The reefs are fractured bedrock. But an added feature is the shells of invasive quagga mussels that now cover many areas.

“Dead mussel shells are becoming a key part of the bottom of the lake and fill crevices of rocks,” he noted.

That could be problematic to eggs reaching the crevices. There’s so many shells that currents appear to sweep them into piles.

Lakers are most commonly observed. Interestingly, a good number of lake whitefish were observed foraging around a pile of mussel shells at Gumby Reef and a large school of big freshwater drum enjoyed following the camera at Wilmette Reef. Invasive round gobies were also commonly observed.

The mapped reefs so far are Gumby, Julian’s, North, Lake Bluff 10-mile, Lake Bluff 18-mile, Waukegan and Wilmette.

For the reef maps, go to ifishillinois.org, then Places to Fish, then Lake Michigan, then Fish Habitat.
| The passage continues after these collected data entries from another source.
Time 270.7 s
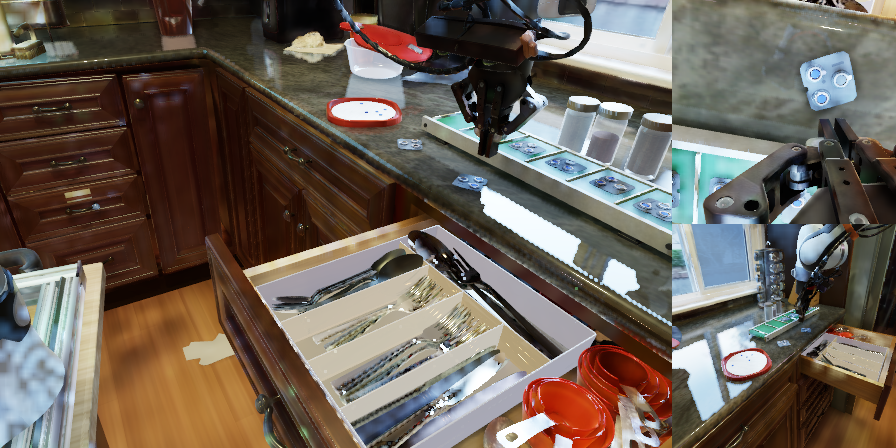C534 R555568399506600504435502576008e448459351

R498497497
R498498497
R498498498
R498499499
  • Ben Dickinson, Lake Michigan fisheries biologist for Indiana, said during his update that he would like to receive more winter steelhead heads at the Michigan City DNR office from anglers of Salt Creek and the Little Cal.

Chinook

In a lakewide shift on Lake Michigan, both Illinois and Indiana plan to increase their stockings of Chinook next year. Indiana will up theirs by 50,000 to 275,000 and Illinois by 30,000 to 210,000.

Illinois deer hunting

I’m curious what weather might have done to harvest totals for the first portion of firearm deer season. When those numbers come, I will post at chicago.suntimes.com/outdoors.

Wild things

Notable movement of sandhill cranes through the Chicago area Friday and Saturday, with multiple reports of whooping cranes. Doug Stotz, senior conservation ecologist at the Field Museum, tweeted that there were at least nine reports with total of 17 whooping cranes with the thousands of sandhills.

Not surprisingly, the count at Jasper-Pulaski Fish and Wildlife Area in Indiana was at 31,975, near the all-time high.

Stray cast

The Bears season feels like planning a Boundary Waters trip without remembering the days it rains or the wind howls in your face paddling the length of a lake.